Additionally, it was noted that >30% of opioid-naïve patients were discharged on opioids. This finding is particularly alarming since it is known that new opioid prescriptions originating from treatment of an acute pain episode in the inpatient setting can be the nidus of long term opioid use [7,8]. These studies, along with the one by Moore et al. highlight the clinical conundrum of treating acute pain in hospitalized patients appropriately, while not setting the patient up for long-term adverse effects or complications. Similarly, the CDC noted in their most recent “Clinical Practice Guideline for Prescribing Opioids for Pain–United States, 2022” [9] that pain is a complex phenomenon and that the 2016 CDC Guideline for Prescribing Opioids for Chronic Pain led to laws and regulations that may have had a positive impact for some in the opioid crisis, while negatively impacting others due to the rigid interpretation of the guidelines. Some of the concerns with this strict interpretation and implementation mentioned within the 2022 Guideline update revolve around untreated or undertreated pain as well as serious adverse effects from withdrawal, overdose, and psychological issues, including suicidal behavior [10-15]. While the misapplication of the 2016 CDC Opioid Prescribing Guideline led to harm in certain patients, the 2022 Guidelines challenge the previous approach given the new evidence that has surfaced related to treating both acute and chronic pain.

The practice of treating acute and chronic pain with opioid medications varies across the United States.

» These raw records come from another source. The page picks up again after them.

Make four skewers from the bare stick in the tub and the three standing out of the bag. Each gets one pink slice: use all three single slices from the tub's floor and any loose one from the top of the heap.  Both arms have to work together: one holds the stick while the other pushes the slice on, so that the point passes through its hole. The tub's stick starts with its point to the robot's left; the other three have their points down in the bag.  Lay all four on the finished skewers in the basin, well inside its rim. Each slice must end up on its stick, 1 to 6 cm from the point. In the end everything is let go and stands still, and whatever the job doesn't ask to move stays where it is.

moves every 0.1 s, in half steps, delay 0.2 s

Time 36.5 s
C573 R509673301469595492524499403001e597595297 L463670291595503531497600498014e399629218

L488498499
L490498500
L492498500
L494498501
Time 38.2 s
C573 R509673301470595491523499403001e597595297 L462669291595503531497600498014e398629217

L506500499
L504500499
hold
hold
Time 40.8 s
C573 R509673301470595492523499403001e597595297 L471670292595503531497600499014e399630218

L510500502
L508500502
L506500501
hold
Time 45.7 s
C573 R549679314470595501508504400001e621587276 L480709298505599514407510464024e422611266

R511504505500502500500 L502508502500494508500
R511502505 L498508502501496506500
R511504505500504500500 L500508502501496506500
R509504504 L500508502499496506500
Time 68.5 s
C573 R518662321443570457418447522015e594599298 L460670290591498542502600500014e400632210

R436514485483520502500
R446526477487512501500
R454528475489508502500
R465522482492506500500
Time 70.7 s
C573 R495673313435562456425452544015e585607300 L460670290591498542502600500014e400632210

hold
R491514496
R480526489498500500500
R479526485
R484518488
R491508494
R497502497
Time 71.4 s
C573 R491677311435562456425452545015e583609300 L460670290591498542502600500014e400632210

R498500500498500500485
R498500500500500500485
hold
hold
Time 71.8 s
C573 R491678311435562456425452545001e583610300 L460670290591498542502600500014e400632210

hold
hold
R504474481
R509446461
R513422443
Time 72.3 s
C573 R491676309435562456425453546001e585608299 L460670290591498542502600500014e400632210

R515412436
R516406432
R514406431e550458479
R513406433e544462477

Despite the decline in opioid misuse and opioid use disorders with the 2016 CDC Opioid Prescribing Guideline, opioid medications remain a common therapeutic medication used for pain management. It is important to continue to evaluate the risks and benefits associated with the use of opioids in the treatment of acute pain. As pointed out by Moore et al. there is a need for opioid stewardship to reduce some of the long-term ramifications of starting opioid treatment in the hospitalized setting, and in having opioid-naïve populations continue these opioids beyond the acute setting [3]. There is no panacea for the opioid crisis, and going too far one way by restricting therapy or the opposite direction with wanton use can have significant detrimental effects; however, being apathetic to the crisis potentially leads to an even broader negative impact on the general population. It is imperative for clinicians to use opioid stewardship best practices and lessons learned from continued research, the 2022 CDC Update on Clinical Practice Guideline for Prescribing Opioids for Pain, and to ensure an individualized approach to caring for the patient with pain is utilized, while also putting into place broader mitigation strategies that are flexible enough to support patient-centered care.